Cumulative slip versus time over timescales that we will reach within EQTIME, and methods deployed to answer the main unknown portions of this slip history. Glissement cumulatif en fonction du temps sur des échelles de temps que nous atteindrons dans EQTIME, et les méthodes déployées pour répondre aux principales parties inconnues de cette histoire de glissement.

The project is divided into 3 scientific working packages, the first two are dedicated to constrain the slip variability and associated shallow structure at long term (WP1) and short term (WP2), while WP3 is dedicated to modelling.

WP1 : Fault displacement and shallow structure geometry

Objectives/Challenges: This workpackage focuses on timescales longer than the seismic cycle (10 ka – 1 Ma) to derive a background picture of the geometry and the evolution of the fault systems, both in terms of slip on individual structures and regional strain accumulation. Additionally, we will investigate how this discrete fault activity is imprinted into the landscape and drive the creation of finite relief. A key challenge will be to integrate both the spatial (from a single fault to a regional transect) and temporal (from Holocene slip rate to geological and landscape evolution over several Ma) diversity of scales into a single coherent framework, allowing a robust discussion with the results obtained in work-package 2.

WP2 : Seismic cycle and slip distribution

Objectives/Challenges: This work package focuses on short term deformations: from 10-20 Ky to present. The first objective is to constrain the seismic slip history on the main active faults of the three study areas with paleoseismology (Task 2-1), image correlation technique (Task 2-3) and InSAR (Task 2-2), . A second objective (Task 2-2) is to measure by space geodesy (GNSS and InSAR) present-day strain accumulation and interseismic slip-rate. Strain map will show areas of higher or lower strain accumulation that can be confronted with longer term features (historical record, paleoseismicity, geomorphology) to test the hypothesis of persistence through time of strain spatial patterns.

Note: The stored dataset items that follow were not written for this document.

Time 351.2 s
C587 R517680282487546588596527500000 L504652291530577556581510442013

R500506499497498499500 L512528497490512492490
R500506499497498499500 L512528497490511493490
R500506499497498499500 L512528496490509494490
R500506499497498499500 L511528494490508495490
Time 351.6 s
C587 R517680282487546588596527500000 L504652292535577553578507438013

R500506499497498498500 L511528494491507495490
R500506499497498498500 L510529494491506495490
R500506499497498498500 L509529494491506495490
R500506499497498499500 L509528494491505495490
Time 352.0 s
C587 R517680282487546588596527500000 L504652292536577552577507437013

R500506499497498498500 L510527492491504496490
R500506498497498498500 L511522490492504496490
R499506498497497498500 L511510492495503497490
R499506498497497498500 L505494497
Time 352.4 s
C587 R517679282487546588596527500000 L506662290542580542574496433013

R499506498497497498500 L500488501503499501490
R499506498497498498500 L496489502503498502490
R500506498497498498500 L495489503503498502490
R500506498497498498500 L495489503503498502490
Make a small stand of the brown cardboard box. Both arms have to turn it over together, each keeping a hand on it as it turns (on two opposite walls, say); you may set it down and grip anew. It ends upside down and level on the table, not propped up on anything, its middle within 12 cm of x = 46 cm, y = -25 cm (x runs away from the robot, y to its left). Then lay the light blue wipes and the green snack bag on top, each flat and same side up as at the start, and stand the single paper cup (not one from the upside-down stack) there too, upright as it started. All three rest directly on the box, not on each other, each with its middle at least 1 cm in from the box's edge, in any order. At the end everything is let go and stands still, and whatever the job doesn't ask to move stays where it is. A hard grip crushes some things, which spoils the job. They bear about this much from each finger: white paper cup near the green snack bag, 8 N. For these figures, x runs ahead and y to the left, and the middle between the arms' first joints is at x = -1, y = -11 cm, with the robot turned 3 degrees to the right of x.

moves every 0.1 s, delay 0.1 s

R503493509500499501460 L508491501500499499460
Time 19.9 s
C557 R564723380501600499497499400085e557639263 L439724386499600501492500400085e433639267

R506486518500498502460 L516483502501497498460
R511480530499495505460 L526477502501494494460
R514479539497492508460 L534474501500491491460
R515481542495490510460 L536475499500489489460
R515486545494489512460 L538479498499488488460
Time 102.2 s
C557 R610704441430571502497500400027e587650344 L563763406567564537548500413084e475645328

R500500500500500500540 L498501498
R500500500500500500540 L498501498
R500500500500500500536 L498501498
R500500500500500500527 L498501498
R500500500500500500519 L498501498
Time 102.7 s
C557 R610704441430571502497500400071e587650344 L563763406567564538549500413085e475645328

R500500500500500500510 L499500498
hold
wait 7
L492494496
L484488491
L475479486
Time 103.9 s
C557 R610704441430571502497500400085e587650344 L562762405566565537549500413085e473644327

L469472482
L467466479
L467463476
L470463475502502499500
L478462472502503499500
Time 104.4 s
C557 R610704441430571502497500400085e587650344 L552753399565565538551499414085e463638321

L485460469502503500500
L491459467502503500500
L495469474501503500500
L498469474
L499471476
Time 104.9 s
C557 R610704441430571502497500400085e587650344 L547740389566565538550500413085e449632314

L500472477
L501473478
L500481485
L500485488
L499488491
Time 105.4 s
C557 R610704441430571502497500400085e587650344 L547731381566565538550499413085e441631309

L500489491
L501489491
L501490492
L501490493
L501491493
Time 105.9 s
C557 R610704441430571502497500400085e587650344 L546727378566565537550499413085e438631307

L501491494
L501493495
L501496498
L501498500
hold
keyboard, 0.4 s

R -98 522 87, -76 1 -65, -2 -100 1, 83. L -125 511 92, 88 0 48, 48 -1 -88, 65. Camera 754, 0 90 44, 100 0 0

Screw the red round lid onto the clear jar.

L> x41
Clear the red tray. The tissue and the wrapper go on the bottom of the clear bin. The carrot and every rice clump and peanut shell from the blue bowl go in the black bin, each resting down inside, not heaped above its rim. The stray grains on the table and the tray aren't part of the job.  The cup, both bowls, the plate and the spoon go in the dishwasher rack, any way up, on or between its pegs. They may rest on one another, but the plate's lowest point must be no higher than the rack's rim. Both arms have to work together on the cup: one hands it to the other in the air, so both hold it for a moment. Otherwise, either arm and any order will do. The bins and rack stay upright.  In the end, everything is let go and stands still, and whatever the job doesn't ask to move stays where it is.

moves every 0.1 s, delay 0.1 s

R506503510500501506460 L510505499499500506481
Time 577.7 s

WP3 : Modelling faults in seismic hazard assessment

Objectives/Challenges: Probabilistic Seismic Hazard Assessment (PSHA) estimates the probability of exceeding a specified shaking intensity by combining empirical Earthquake Rupture Forecast (ERF) with empirical Ground-Motion Prediction Equations (GMPEs). The majority of the community is still to this day neglecting, the possibility of earthquakes rupturing many faults in a single event, a key parameter that controls the maximum magnitude in a fault system. There is also a need to develop time-dependent models that account for the stress interactions known to occur between faults.

Actions deployed within each WP to unravel increments of deformation at various timescales and wavelengths. Les actions déployées dans le cadre de chaque WP afin d'élucider les incréments de déformation à différentes échelles de temps et de longueur d'onde.

Expected results

  • Constraints on slip rates and locking depth on major Apennines faults.
  • Detection and characterization of potential tectonic transients period through the seismic cycle.
  • Mechanical functioning of the fault system during the seismic cycle, and partitioning between interseismic loading at depth and versus co-seismic strain release on shallow fault segments.
  • Constraints on landscape evolution and relief build-up in relation with temporally and spatially evolving tectonic boundary conditions.
  • Lateral segmentation of  the fault systems,  including spatial mapping  of persistent barriers and seismic asperities.
  • Improved understanding and modelling of the seismic hazard in Italy, with methods applicable on others faults in the Mediterranean or worldwide associated with low deformation rates but triggering destructive earthquakes.

EQTIME will thus pioneer approaches and methods adapted to deforming areas with low displacement rates and complex geometries that will be applicable worldwide.